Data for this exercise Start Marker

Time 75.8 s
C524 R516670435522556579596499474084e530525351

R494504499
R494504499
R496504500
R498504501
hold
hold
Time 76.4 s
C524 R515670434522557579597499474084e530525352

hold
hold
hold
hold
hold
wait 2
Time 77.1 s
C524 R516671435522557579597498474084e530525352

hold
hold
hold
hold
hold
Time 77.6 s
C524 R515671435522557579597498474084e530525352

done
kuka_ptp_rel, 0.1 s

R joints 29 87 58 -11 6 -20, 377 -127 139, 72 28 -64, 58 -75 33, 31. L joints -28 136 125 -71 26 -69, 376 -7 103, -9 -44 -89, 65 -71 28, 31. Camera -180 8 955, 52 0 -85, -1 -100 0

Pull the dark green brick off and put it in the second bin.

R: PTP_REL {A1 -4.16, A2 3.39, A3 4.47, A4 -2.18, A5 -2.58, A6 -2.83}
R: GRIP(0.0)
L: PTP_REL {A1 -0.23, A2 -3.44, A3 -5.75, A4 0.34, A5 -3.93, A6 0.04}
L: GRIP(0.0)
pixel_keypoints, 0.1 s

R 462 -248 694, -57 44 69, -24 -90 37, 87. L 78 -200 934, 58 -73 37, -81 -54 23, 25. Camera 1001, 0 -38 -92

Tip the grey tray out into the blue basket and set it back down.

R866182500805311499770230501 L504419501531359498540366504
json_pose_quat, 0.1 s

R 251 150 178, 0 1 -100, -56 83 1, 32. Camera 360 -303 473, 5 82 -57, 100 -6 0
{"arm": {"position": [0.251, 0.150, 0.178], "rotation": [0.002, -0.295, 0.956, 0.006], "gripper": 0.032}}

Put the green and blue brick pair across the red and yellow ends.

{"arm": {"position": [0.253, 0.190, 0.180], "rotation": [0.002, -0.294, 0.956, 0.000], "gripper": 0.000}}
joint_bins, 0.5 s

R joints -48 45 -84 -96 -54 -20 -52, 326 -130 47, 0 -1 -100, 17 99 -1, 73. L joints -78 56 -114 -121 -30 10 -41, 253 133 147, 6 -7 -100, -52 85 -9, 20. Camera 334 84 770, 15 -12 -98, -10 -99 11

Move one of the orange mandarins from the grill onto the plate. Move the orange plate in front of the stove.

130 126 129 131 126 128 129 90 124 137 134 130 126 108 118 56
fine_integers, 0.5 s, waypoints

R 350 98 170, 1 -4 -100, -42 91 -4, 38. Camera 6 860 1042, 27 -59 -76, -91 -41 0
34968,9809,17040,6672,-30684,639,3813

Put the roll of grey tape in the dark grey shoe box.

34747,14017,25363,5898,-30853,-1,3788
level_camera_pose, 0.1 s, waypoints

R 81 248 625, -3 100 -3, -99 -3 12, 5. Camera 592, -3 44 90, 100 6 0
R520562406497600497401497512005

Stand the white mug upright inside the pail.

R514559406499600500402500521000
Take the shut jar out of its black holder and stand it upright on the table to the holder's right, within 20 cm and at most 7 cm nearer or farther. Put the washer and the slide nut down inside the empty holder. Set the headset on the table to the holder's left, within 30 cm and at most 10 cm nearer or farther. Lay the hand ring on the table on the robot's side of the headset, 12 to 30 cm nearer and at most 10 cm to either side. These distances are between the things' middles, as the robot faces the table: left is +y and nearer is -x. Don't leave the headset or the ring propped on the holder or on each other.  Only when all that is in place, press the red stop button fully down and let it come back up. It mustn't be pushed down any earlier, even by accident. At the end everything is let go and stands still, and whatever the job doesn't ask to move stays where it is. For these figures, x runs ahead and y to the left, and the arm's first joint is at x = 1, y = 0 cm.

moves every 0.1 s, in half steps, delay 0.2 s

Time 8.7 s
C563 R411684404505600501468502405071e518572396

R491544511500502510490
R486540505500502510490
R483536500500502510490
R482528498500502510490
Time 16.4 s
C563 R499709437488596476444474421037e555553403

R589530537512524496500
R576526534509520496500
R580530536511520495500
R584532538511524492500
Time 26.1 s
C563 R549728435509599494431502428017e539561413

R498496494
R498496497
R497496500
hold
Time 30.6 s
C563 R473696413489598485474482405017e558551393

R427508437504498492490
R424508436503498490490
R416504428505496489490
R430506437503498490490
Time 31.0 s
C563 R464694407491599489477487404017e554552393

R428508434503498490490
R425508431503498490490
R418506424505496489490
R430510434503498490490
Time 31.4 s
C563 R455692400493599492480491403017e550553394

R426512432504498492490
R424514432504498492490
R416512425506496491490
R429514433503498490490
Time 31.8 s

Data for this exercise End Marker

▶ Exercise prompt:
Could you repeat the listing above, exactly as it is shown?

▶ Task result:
Time 75.8 s
C524 R516670435522556579596499474084e530525351

R494504499
R494504499
R496504500
R498504501
hold
hold
Time 76.4 s
C524 R515670434522557579597499474084e530525352

hold
hold
hold
hold
hold
wait 2
Time 77.1 s
C524 R516671435522557579597498474084e530525352

hold
hold
hold
hold
hold
Time 77.6 s
C524 R515671435522557579597498474084e530525352

done
kuka_ptp_rel, 0.1 s

R joints 29 87 58 -11 6 -20, 377 -127 139, 72 28 -64, 58 -75 33, 31. L joints -28 136 125 -71 26 -69, 376 -7 103, -9 -44 -89, 65 -71 28, 31. Camera -180 8 955, 52 0 -85, -1 -100 0

Pull the dark green brick off and put it in the second bin.

R: PTP_REL {A1 -4.16, A2 3.39, A3 4.47, A4 -2.18, A5 -2.58, A6 -2.83}
R: GRIP(0.0)
L: PTP_REL {A1 -0.23, A2 -3.44, A3 -5.75, A4 0.34, A5 -3.93, A6 0.04}
L: GRIP(0.0)
pixel_keypoints, 0.1 s

R 462 -248 694, -57 44 69, -24 -90 37, 87. L 78 -200 934, 58 -73 37, -81 -54 23, 25. Camera 1001, 0 -38 -92

Tip the grey tray out into the blue basket and set it back down.

R866182500805311499770230501 L504419501531359498540366504
json_pose_quat, 0.1 s

R 251 150 178, 0 1 -100, -56 83 1, 32. Camera 360 -303 473, 5 82 -57, 100 -6 0
{"arm": {"position": [0.251, 0.150, 0.178], "rotation": [0.002, -0.295, 0.956, 0.006], "gripper": 0.032}}

Put the green and blue brick pair across the red and yellow ends.

{"arm": {"position": [0.253, 0.190, 0.180], "rotation": [0.002, -0.294, 0.956, 0.000], "gripper": 0.000}}
joint_bins, 0.5 s

R joints -48 45 -84 -96 -54 -20 -52, 326 -130 47, 0 -1 -100, 17 99 -1, 73. L joints -78 56 -114 -121 -30 10 -41, 253 133 147, 6 -7 -100, -52 85 -9, 20. Camera 334 84 770, 15 -12 -98, -10 -99 11

Move one of the orange mandarins from the grill onto the plate. Move the orange plate in front of the stove.

130 126 129 131 126 128 129 90 124 137 134 130 126 108 118 56
fine_integers, 0.5 s, waypoints

R 350 98 170, 1 -4 -100, -42 91 -4, 38. Camera 6 860 1042, 27 -59 -76, -91 -41 0
34968,9809,17040,6672,-30684,639,3813

Put the roll of grey tape in the dark grey shoe box.

34747,14017,25363,5898,-30853,-1,3788
level_camera_pose, 0.1 s, waypoints

R 81 248 625, -3 100 -3, -99 -3 12, 5. Camera 592, -3 44 90, 100 6 0
R520562406497600497401497512005

Stand the white mug upright inside the pail.

R514559406499600500402500521000
Take the shut jar out of its black holder and stand it upright on the table to the holder's right, within 20 cm and at most 7 cm nearer or farther. Put the washer and the slide nut down inside the empty holder. Set the headset on the table to the holder's left, within 30 cm and at most 10 cm nearer or farther. Lay the hand ring on the table on the robot's side of the headset, 12 to 30 cm nearer and at most 10 cm to either side. These distances are between the things' middles, as the robot faces the table: left is +y and nearer is -x. Don't leave the headset or the ring propped on the holder or on each other.  Only when all that is in place, press the red stop button fully down and let it come back up. It mustn't be pushed down any earlier, even by accident. At the end everything is let go and stands still, and whatever the job doesn't ask to move stays where it is. For these figures, x runs ahead and y to the left, and the arm's first joint is at x = 1, y = 0 cm.

moves every 0.1 s, in half steps, delay 0.2 s

Time 8.7 s
C563 R411684404505600501468502405071e518572396

R491544511500502510490
R486540505500502510490
R483536500500502510490
R482528498500502510490
Time 16.4 s
C563 R499709437488596476444474421037e555553403

R589530537512524496500
R576526534509520496500
R580530536511520495500
R584532538511524492500
Time 26.1 s
C563 R549728435509599494431502428017e539561413

R498496494
R498496497
R497496500
hold
Time 30.6 s
C563 R473696413489598485474482405017e558551393

R427508437504498492490
R424508436503498490490
R416504428505496489490
R430506437503498490490
Time 31.0 s
C563 R464694407491599489477487404017e554552393

R428508434503498490490
R425508431503498490490
R418506424505496489490
R430510434503498490490
Time 31.4 s
C563 R455692400493599492480491403017e550553394

R426512432504498492490
R424514432504498492490
R416512425506496491490
R429514433503498490490
Time 31.8 s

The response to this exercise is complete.